A visual picker that works at three options can fall over at a hundred. If a font picker renders every option in its own typeface and an operator has uploaded eighty fonts, opening that picker naively downloads eighty font files at once. If an icon grid renders every icon in a fifteen-hundred-icon library on mount, the page stalls. The visual picker has to be built to stay fast as the catalog grows, which means lazy-loading previews as they scroll into view, paginating or virtualizing long grids, and loading only the handful of visuals actually on screen rather than all of them.

This is the same discipline that should apply to any list or grid that could grow: design for the case where there are far more items than you expect, because a picker that is fine at ten and melts at five hundred is a bug waiting for a real user to find it. Lazy-loading those font and image previews is also a third-party and asset performance budget question, since loading eighty fonts on open is exactly the kind of weight that quietly wrecks page speed. The selection itself should also feel alive, which is where micro-interactions that separate a premium product from a prototype earn their keep, while staying inside what users who get sick from motion need you to respect. The right time to build the bounded version is the first time, not after someone hits the wall.
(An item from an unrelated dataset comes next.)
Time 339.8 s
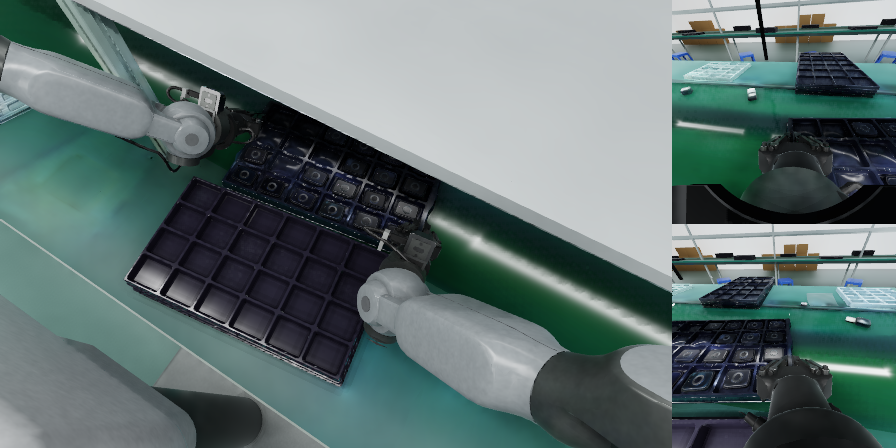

Why this is a respect-for-the-user decision

It is tempting to file visual pickers under polish, the kind of thing you do later if there is time. That framing is wrong. A naming-based picker for a visual choice is not unpolished, it is broken, because it makes the user do work the interface was supposed to do. Every time someone has to translate "FileDown" into the shape of a file with a down arrow, the product is telling them it did not care enough to show them. It is the same kind of unforced friction as a vague error message, which is why writing error messages that recover trust instead of losing customers belongs to the same design instinct. Multiply that across an admin surface full of visual choices and you have a tool that constantly makes its operators feel like they are fighting it.

The teams that build admin surfaces people actually like to use treat visual pickers as a baseline, not a luxury. This instinct, that the interface should do the visual translation for the user rather than making the user do it, runs through everything we build, and it is exactly the kind of detail we obsess over when designing the websites and web apps our clients ship. It is the same care that turns a dead screen into an empty state that drives action instead of a place the operator gets stuck. An admin panel is a product too, used every day by the people running the business, and it deserves the same care as the customer-facing front end.

The rule, and the test that enforces it

The rule is simple enough to apply without thinking: any time you find yourself writing a <select> or a list of names for a visual choice, stop, and build the grid that renders the actual visuals instead. Icon, color, font, theme, layout, image, emoji, any choice the user makes with their eyes, the picker shows it.

The test that catches the violation is equally simple. Look at any choice in your admin interface and ask whether the user is picking something visual. If they are, ask whether the picker shows that visual or names it. If it names it, you have the bug, and the user is doing your interface's job. The fix takes an afternoon and changes the entire feel of the surface, from a tool that makes people decode identifiers into a tool that lets them point at what they want and click. That is what an interface is for.